New Zealand's Green Party: "State Schools Should Advance Religious Tolerance"

September 4, 2006

Source: Scoop Independent News

http://www.scoop.co.nz/stories/PA0609/S00067.htm

On September 4, 2006 Scoop Independent News reported, "Green MP Keith Locke has concerns that Christian prayers in state school assemblies do not take account of the greater diversity in religious belief that is evident among New Zealanders today. Mr Locke, the Green Party's Human Rights Spokesperson, was responding to the decision to ditch the proposed guidelines for teaching religion in state schools, that would have required parents to give their written consent before their children could take part in religious instruction or events. 'The reality is that fewer New Zealanders now identify with the Christian faith, and are either becoming more diverse in the faith they profess, or are choosing not to profess any faith at all,' Mr Locke says. 'Significant numbers of students come from families that either have no religion, or have another religion. Between 1991 and 2002 there was a threefold increase in the numbers of those professing Islam, while the numbers of New Zealand residents professing the Hindu faith doubled.
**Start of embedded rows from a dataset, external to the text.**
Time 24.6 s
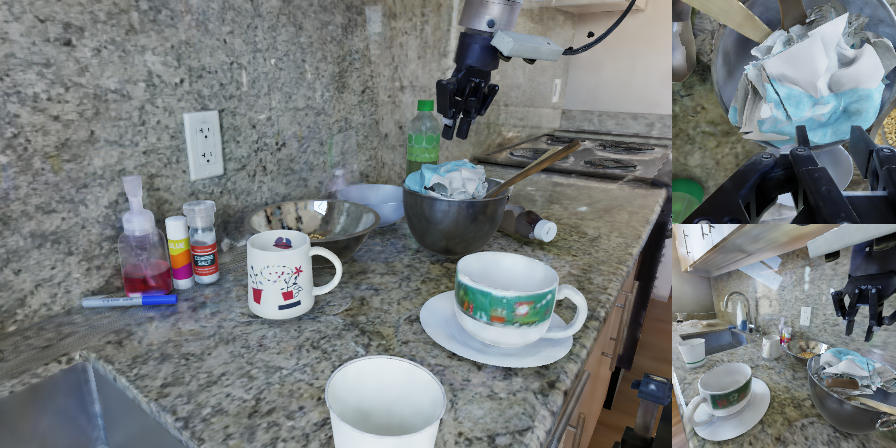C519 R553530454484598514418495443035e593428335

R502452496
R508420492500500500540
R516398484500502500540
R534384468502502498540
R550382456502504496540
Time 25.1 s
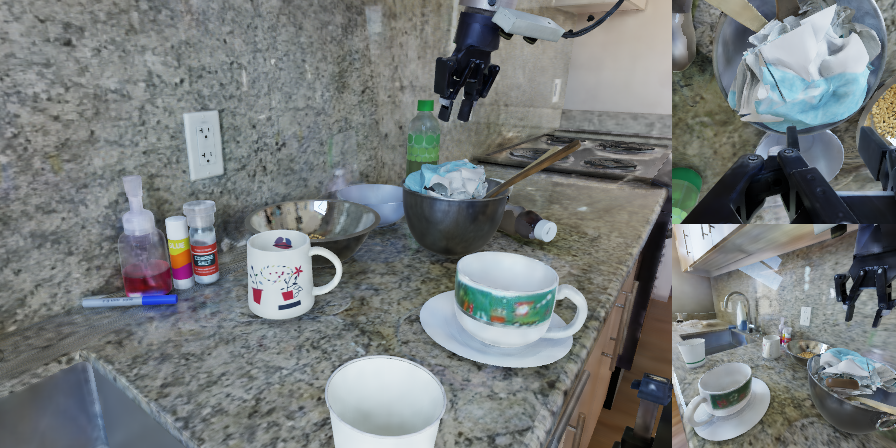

Simultaneously, there has been a huge increase in those professing no faith at all, a category that encompassed some 30 percent of the 2001 census population... It is demeaning for students from non-Christian families to have to say a Christian prayer that they don't believe in, and they are often reluctant to stand out among their peers by using the "opt-out" exemption provisions in school rules... School assemblies should reflect the sort of tolerant and understanding multi-cultural society that we are trying to build,' Mr Locke says."